For those of you with an algorithm background, here’s a summary:
- Array value lookup by index: Θ(1) time
- Array value lookup by label, using the single bracket lookup operator: : Θ(n) time
- Array value lookup by label, using the double bracket lookup operator with exact matches only (the default): O(1) time
- Array value lookup by label, using the double bracket lookup operator with inexact matches allowed: O(1) time
Notice that lookups in the environment are much, much faster. (If you look at other numbers of elements, you’ll find that performance is essentially constant.) The reason for this is that environments are implemented using hash tables. Hash tables are slower than index lookups by a constant factor: it takes a little time to calculate the hash for an item. (By the way, I haven’t checked exactly which hash implementation is used in R. Depending on the implementation, hash lookups could take up to O(n) time in the worst case.)

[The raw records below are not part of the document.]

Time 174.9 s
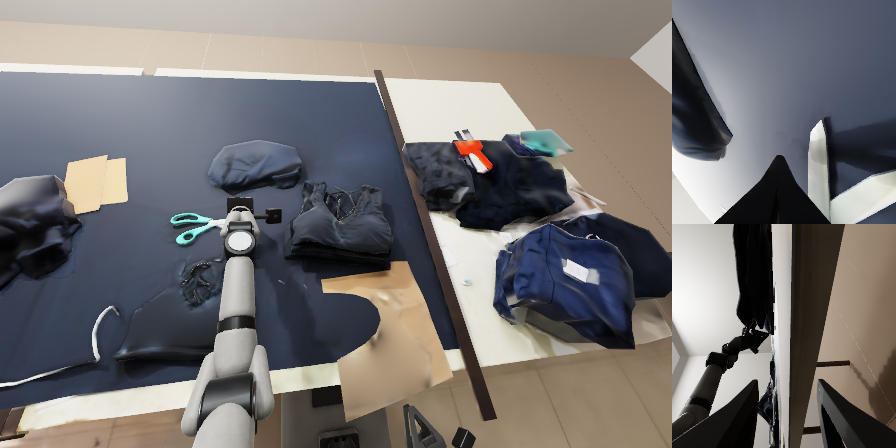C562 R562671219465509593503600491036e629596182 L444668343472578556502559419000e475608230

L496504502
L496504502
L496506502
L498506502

For those of you with an algorithm background, here’s a summary:
- Environment value lookup by label: O(1) time on average
So, what are the lessons here? First, if the performance of your program is OK, don’t worry about what type of look up you are using. Using environments can be less elegant and more confusing than vectors. It is usually more important to write correct code that you and other people can understand and maintain than it is to write fast code.
But suppose that you have measured the performance of your program and it’s not good enough for your application. If you’re looking up elements by index (and not value), you should stick with vectors: vectors are slightly faster than environments. However, if your program contains a large number of lookups by label, you should consider replacing vectors with environments.
If you have already written a program that uses lots of single bracket notation and want to switch to environments, you have two choices:
- Change to the double bracket operator. This function (yes, operators are functions in R) works with environments.
- Redefine the single-bracket operator so that it works with environments. Doing this is possible, but slightly tricky.
By default, single bracket notation is implemented using a primitive function:
> `[` .Primitive("[")
The primitive function will return an error message when applied to environments; you can’t just define a new method `[.environment`. (I tried this first.) As an alternative, you can create a wrapper around the primitive function that uses the get method for environments to look up the value:
`[` <- function(x, y, ...) { if (class(x) == "environment") get(x=y,envir=x) else .Primitive("[")(x,y,...) }
Doing this for the assignment function is much trickier, but also possible.
One final lesson: if you are looking up exactly one value in R, consider using the double bracket notation (such as x[[i]]) and not the single bracket notation (such as x[i]). As we showed above, the double bracket operator will be at least as fast as the single bracket operator when looking up values in vectors. Additionally, the double-bracket notation makes it easier to change your implementation to use environment objects for storage.